On 5 Jul 2005 at 18:25, Tyler Turner wrote:

[]

> 2. It was mentioned that Finale's playback has now
> caught up to and in some ways perhaps exceeded that of
> Sibelius. There's no competition. Finale's playback is
> far beyond Sibelius', both in terms of automatic
> playback and in customizability. For what you get
> included with the program, Sibelius doesn't come
> close. Sibelius gives you 20 instruments and the
> ability to load 8 of them. Finale gives you 100 higher
> quality instruments, and the ability to load 64. Human
> Playback is far beyond Espressivo, and is optimized to
> work with GPO. As alluring as linked parts is to the
> engraving crowd, I guarantee you that the inclusion of
> Finale GPO will attract more users than anything
> Sibelius has included in their new version.

That this may very well be true suggests to me one distressing fact:

Fewer and fewer people are actually creating music to be performed by 
live musicians. Good computer-based playback means you don't need 
human beings.

While Dennis may think this is A Good Thing, I think it's very 
distressing -- perhaps the beginning of the end of live performance 
as anything other than a hobby/curiosity.

[]

> 4. A mixer was a highly requested feature long before
> Finale included its own sounds, and with good reason.
> Many people make their files for their own personal
> use, and the fact that they might play differently on
> a different person's equipment matters little . . .
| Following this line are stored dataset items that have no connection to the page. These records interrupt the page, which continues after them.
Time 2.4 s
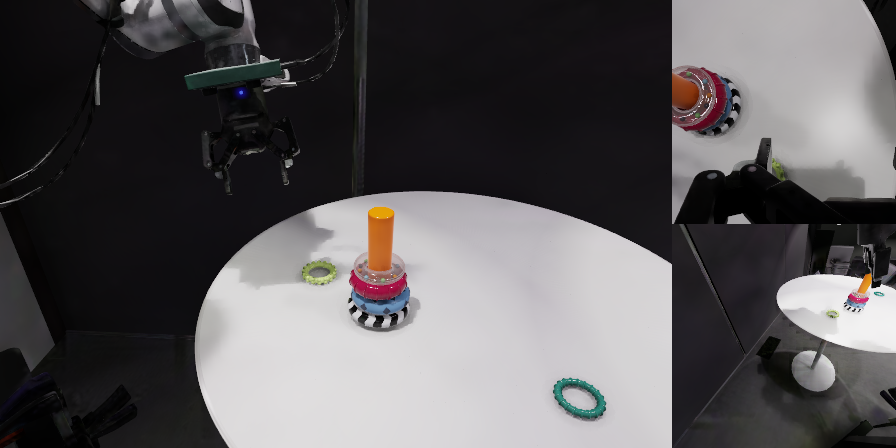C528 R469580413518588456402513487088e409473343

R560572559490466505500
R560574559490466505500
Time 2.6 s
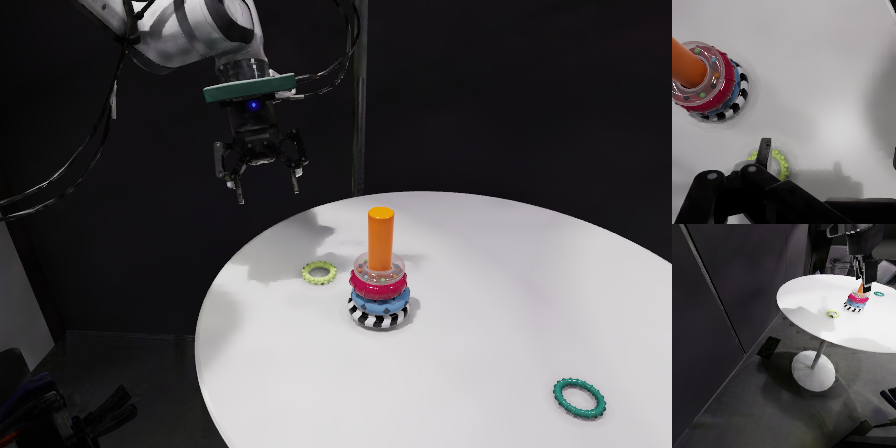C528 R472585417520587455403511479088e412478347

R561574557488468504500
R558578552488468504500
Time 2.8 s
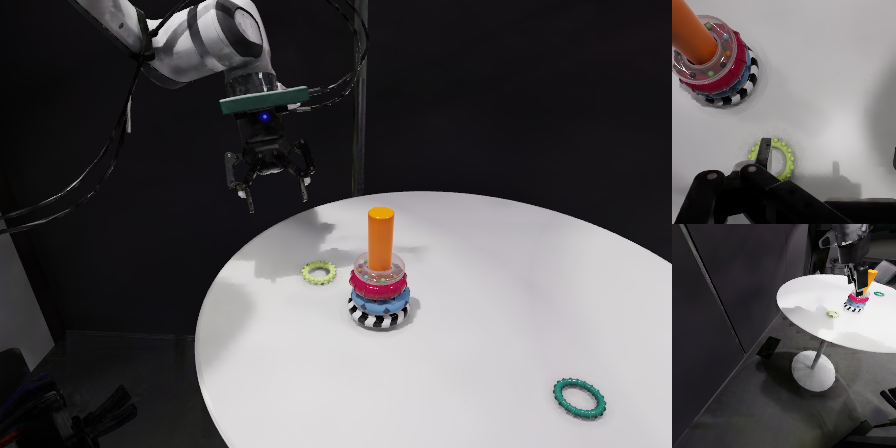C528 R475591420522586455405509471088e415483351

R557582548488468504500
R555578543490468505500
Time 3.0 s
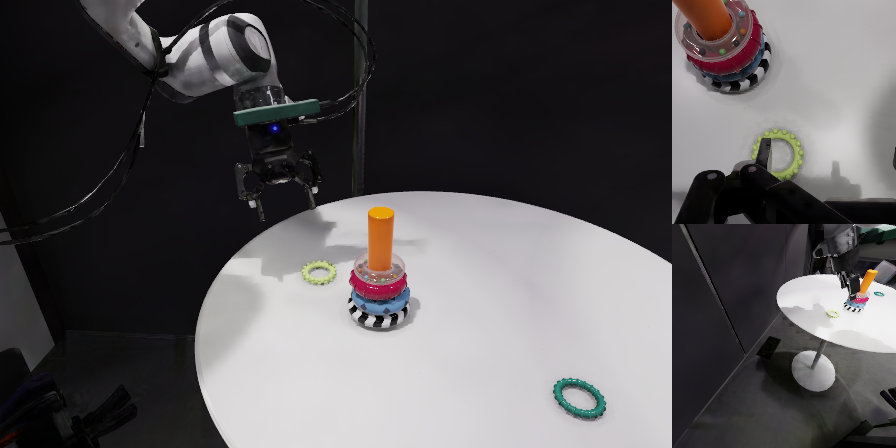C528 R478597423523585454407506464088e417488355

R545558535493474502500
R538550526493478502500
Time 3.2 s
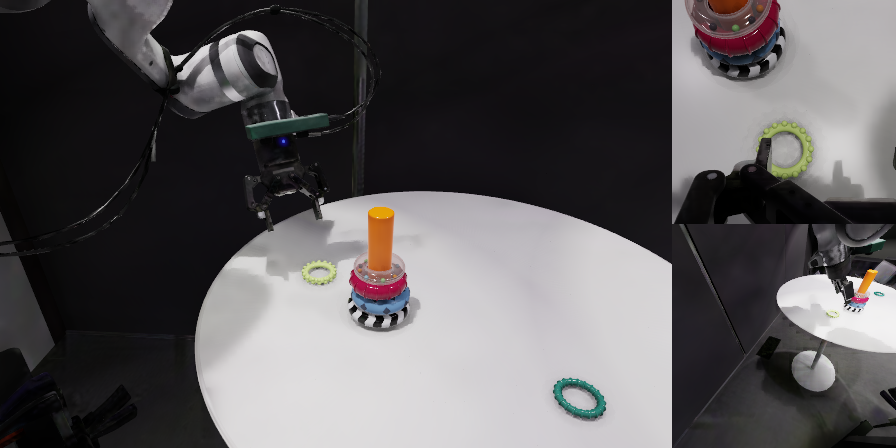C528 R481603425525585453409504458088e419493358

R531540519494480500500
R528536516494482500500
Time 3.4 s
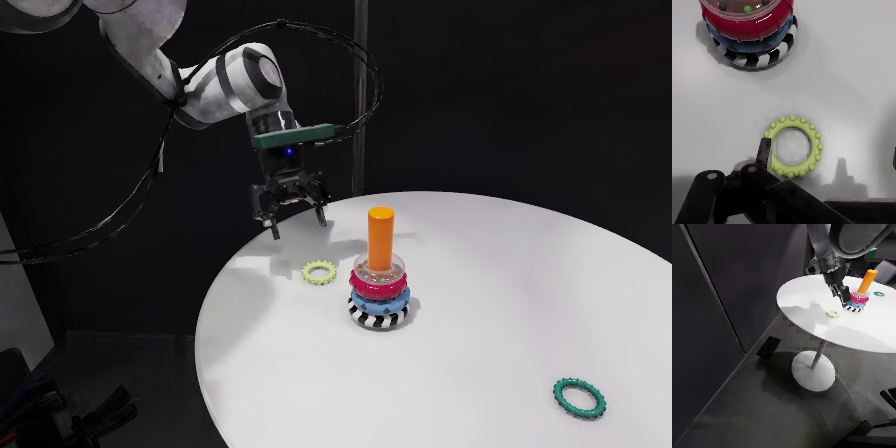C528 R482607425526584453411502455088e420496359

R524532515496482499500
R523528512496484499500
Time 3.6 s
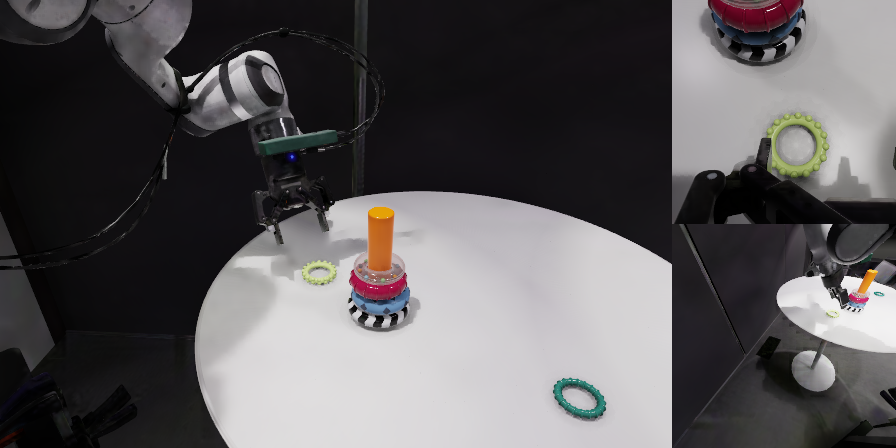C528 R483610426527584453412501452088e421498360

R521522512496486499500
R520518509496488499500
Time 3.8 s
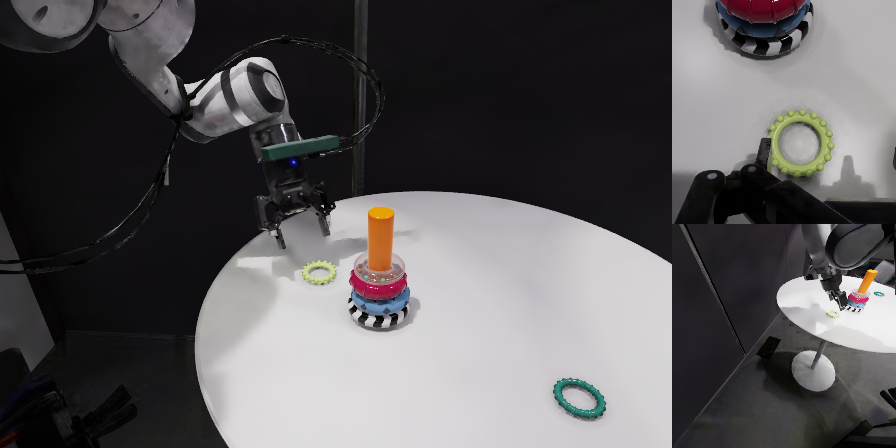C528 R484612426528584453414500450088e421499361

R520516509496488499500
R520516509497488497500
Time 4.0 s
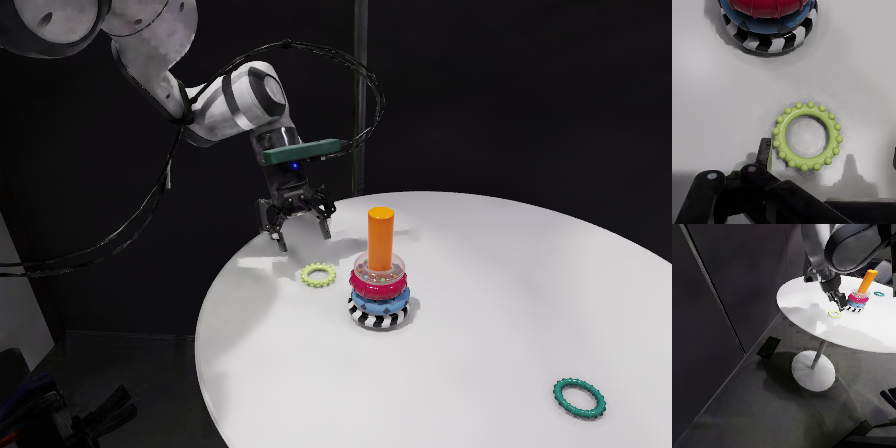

But then the mixer belongs in your *sequencer*, not in Finale.

> .  . .  - they
> still want to balance them so that they can hear their
> work. If this wasn't a valued feature, than thousands
> of people wouldn't have used the MIDI Tool and
> Expression Tools for this task all these years. And of
> course, for people that did want to share their
> recordings, they've always been able to do this via
> free recording software. 

If I were creating my MIDI files for performance on a single 
synthesizer, I certainly wouldn't be using Finale to tweak it for 
performance, mixer or not. It makes no sense to me to do it that way 
for a carefully tuned performance, given that Finale's tools are just 
not designed to make it very easy to do these things.

Yes, I use Finale to do lots of MIDI work, but only GM performances, 
not carefully detailed final-quality renditions. If I wanted to do 
that, I certainly wouldn't want to work within the straitjacket that 
Finale's horrid UI (especially for continuous data) provides. 
Replacing that with a mixer still wouldn't do it for me, as I don't 
like that as an UI for continuous data, anyway (I think it shapes, 
and would like to be able to draw the shapes for the volume changes).

But, again, I agree that once Finale has its own built-in sounds, 
then, yes, a mixer is an appropriate tool to have built into the 
program.

I just don't think it belonged there before that point.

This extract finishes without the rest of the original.